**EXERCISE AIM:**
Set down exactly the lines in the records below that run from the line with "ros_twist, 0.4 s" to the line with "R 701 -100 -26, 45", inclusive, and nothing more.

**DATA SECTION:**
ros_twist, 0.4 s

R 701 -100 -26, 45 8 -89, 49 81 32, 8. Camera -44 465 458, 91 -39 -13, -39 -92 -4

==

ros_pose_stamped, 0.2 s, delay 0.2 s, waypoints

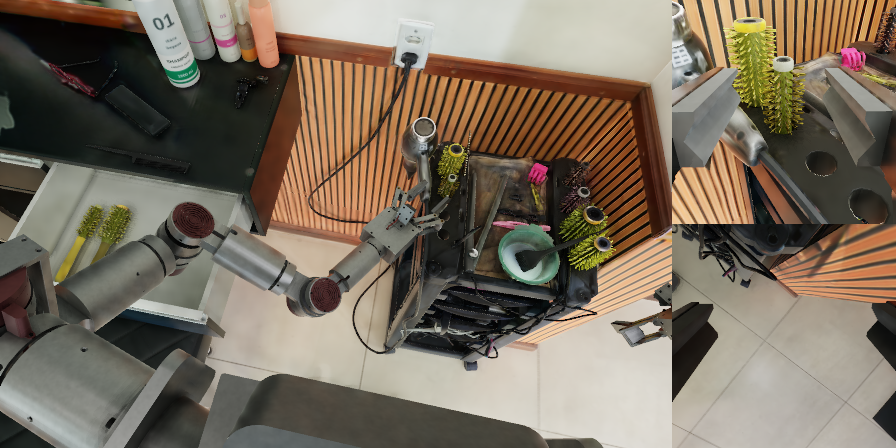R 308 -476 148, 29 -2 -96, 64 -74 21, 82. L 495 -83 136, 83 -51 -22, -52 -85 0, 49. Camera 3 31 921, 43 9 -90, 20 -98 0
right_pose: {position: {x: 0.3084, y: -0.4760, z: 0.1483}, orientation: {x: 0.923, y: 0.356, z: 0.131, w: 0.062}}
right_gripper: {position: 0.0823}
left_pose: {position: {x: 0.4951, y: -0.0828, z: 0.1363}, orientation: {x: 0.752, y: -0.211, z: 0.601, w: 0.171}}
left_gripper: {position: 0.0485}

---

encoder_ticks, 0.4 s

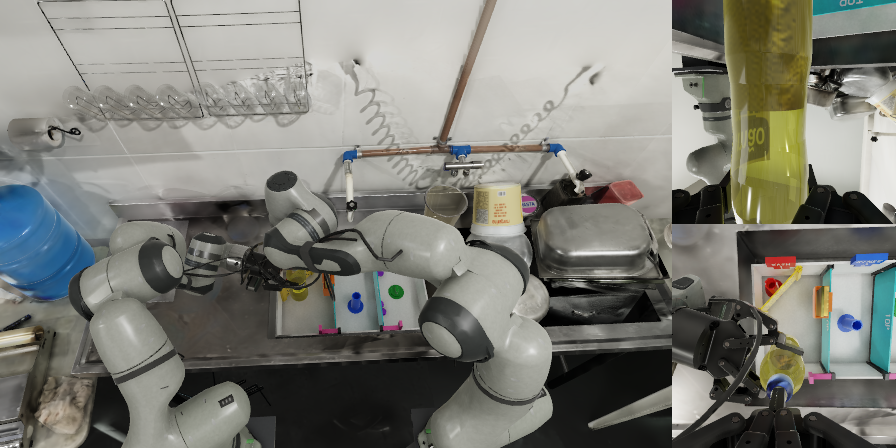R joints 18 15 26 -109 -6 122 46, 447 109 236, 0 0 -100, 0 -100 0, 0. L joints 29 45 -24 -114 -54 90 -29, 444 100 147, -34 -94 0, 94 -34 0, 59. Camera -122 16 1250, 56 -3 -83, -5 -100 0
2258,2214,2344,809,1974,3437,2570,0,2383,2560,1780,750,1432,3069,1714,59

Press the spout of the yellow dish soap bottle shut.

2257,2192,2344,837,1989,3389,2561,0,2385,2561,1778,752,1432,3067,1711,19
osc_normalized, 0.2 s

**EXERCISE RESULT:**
ros_twist, 0.4 s

R 701 -100 -26, 45 8 -89, 49 81 32, 8. Camera -44 465 458, 91 -39 -13, -39 -92 -4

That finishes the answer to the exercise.